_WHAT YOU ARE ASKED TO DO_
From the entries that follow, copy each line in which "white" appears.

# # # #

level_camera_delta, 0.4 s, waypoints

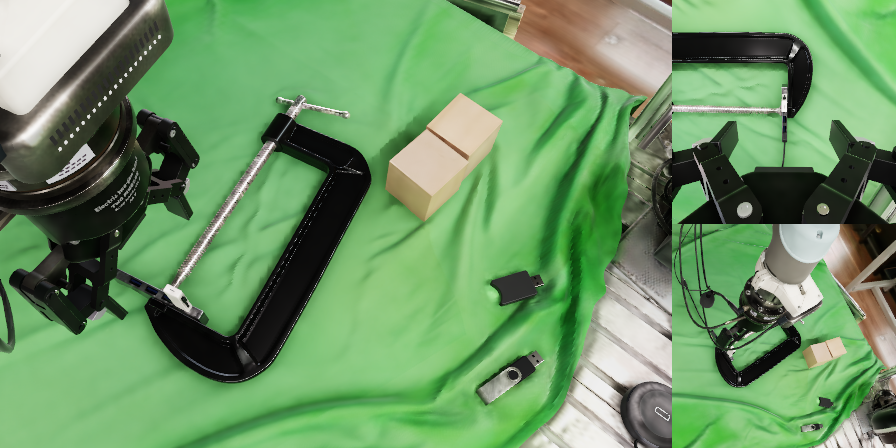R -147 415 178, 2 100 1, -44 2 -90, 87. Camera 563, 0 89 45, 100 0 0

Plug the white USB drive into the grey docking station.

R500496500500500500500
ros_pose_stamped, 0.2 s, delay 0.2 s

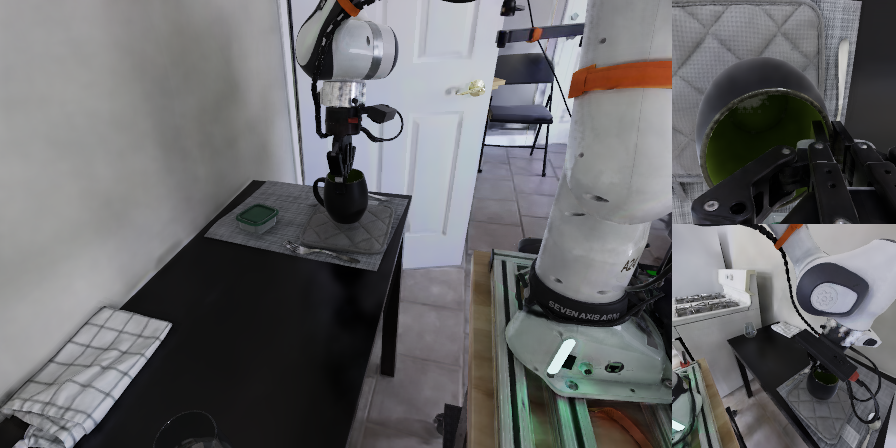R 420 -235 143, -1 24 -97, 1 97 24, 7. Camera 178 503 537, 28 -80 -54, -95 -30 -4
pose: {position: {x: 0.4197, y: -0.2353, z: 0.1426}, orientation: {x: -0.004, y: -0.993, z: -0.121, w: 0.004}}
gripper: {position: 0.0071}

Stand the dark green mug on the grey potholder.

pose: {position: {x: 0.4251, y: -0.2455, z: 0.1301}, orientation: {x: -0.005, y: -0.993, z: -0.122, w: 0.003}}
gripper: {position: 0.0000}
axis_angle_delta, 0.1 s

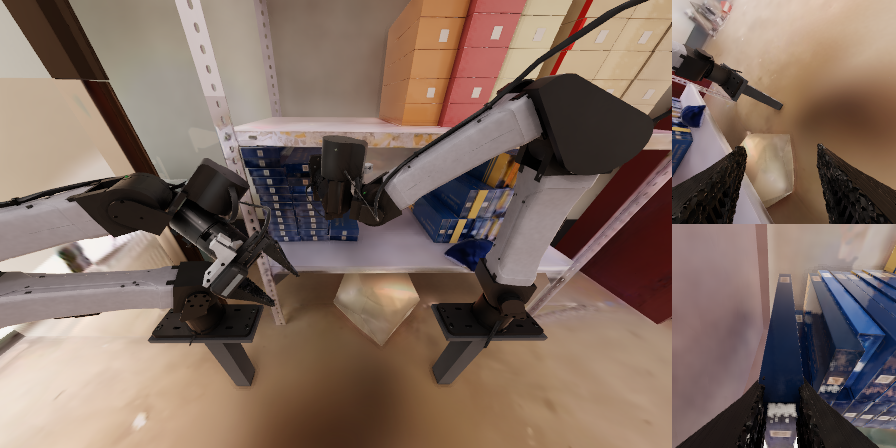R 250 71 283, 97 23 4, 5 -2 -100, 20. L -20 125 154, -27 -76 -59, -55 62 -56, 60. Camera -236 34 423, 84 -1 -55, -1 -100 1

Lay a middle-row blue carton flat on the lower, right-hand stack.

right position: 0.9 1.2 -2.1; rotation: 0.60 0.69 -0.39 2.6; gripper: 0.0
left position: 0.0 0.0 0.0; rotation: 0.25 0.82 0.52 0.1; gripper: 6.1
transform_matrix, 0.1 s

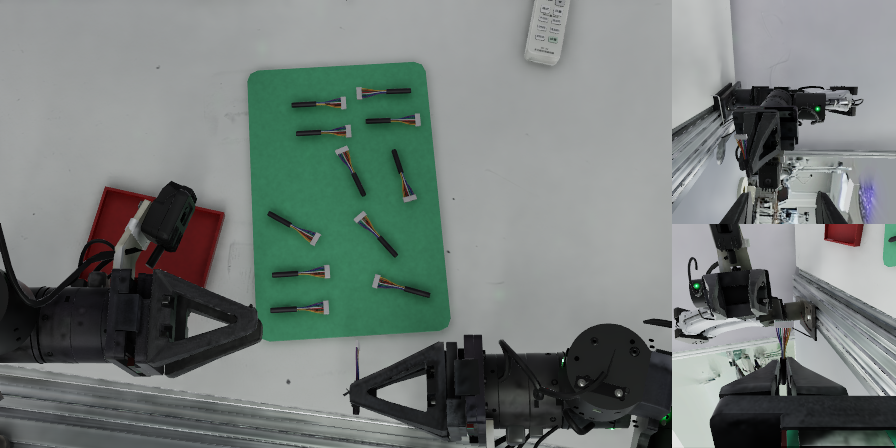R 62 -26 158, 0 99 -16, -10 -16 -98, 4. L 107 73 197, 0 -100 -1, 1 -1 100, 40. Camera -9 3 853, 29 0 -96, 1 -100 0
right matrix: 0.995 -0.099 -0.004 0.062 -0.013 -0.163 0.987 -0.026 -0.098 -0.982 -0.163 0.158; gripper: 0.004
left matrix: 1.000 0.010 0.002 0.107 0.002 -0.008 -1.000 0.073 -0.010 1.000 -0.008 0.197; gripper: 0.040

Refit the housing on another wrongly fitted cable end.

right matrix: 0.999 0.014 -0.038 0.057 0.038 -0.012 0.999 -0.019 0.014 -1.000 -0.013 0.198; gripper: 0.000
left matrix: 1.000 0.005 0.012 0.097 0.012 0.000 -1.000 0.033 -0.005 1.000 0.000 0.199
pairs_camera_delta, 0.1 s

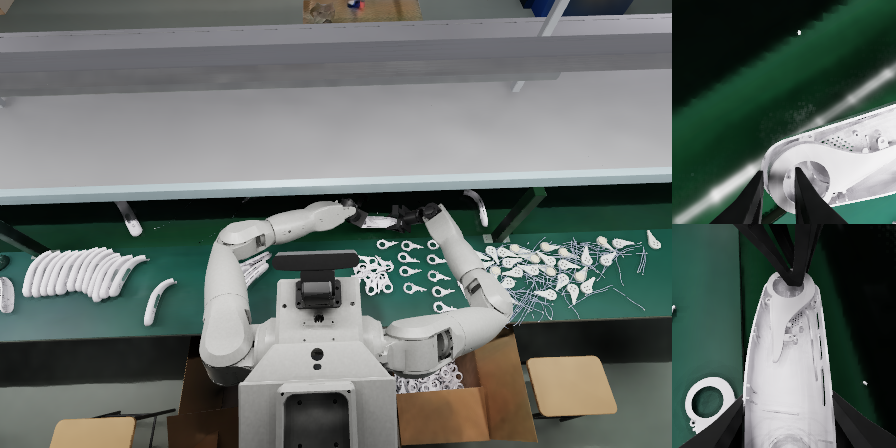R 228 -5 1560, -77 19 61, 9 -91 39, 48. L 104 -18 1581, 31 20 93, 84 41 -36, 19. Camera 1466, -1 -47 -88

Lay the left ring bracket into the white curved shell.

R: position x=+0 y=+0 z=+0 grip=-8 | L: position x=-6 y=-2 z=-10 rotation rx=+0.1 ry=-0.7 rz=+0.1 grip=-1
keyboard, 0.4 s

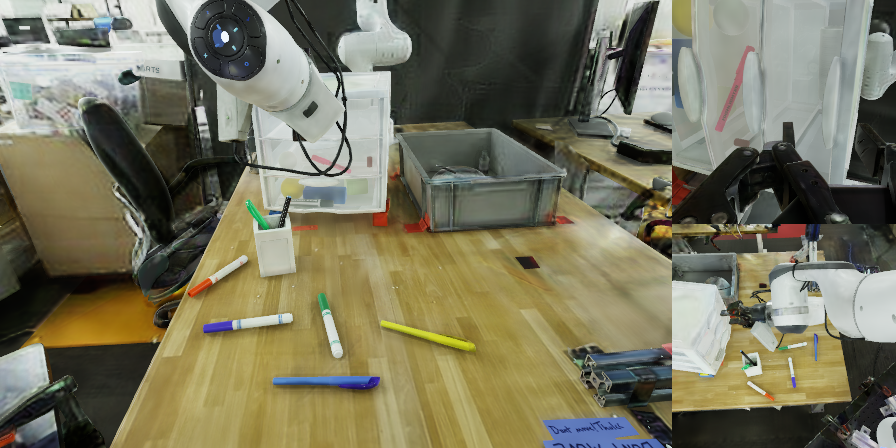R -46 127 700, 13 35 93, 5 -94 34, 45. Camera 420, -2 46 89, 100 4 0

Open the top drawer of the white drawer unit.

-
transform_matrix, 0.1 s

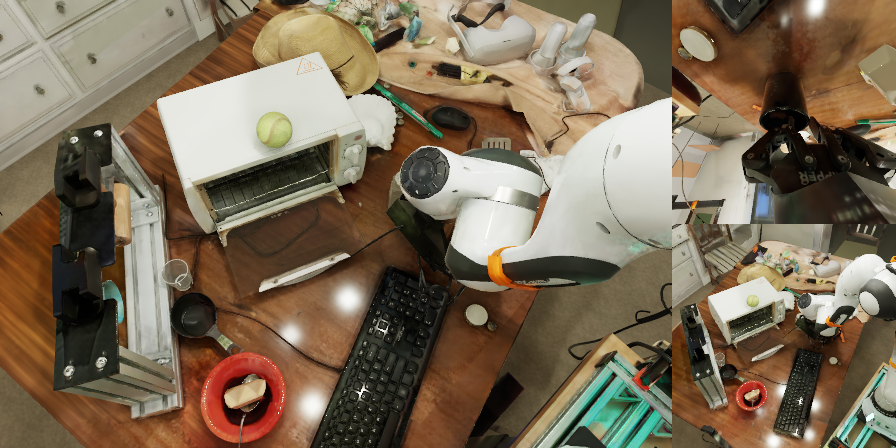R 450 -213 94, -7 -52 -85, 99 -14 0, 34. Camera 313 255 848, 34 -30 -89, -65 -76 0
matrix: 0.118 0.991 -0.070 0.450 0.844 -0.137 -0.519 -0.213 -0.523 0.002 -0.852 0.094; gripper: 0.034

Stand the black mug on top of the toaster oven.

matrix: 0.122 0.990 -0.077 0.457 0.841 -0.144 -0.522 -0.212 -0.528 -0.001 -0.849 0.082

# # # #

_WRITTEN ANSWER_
Plug the white USB drive into the grey docking station.
Lay the left ring bracket into the white curved shell.
Open the top drawer of the white drawer unit.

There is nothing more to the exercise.